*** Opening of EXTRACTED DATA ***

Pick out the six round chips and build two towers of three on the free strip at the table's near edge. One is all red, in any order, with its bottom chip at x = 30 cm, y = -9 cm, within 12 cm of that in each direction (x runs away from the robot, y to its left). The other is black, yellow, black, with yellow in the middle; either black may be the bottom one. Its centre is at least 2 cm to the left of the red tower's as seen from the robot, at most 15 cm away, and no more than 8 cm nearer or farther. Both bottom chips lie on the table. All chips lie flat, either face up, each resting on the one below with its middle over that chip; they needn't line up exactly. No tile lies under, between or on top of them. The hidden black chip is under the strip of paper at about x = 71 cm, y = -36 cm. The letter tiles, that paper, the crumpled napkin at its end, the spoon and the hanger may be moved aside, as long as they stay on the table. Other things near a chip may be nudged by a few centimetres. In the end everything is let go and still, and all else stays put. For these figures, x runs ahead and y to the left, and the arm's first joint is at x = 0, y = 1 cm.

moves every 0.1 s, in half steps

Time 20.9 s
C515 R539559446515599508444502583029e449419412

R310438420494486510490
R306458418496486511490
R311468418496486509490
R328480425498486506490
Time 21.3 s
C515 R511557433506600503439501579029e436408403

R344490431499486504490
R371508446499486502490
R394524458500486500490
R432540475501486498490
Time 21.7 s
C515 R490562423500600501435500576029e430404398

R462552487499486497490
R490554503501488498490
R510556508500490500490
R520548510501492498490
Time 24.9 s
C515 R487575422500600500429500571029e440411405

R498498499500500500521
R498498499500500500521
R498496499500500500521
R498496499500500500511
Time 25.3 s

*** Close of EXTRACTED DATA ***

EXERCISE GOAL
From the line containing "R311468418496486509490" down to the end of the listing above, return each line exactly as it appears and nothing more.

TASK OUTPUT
R311468418496486509490
R328480425498486506490
Time 21.3 s
C515 R511557433506600503439501579029e436408403

R344490431499486504490
R371508446499486502490
R394524458500486500490
R432540475501486498490
Time 21.7 s
C515 R490562423500600501435500576029e430404398

R462552487499486497490
R490554503501488498490
R510556508500490500490
R520548510501492498490
Time 24.9 s
C515 R487575422500600500429500571029e440411405

R498498499500500500521
R498498499500500500521
R498496499500500500521
R498496499500500500511
Time 25.3 s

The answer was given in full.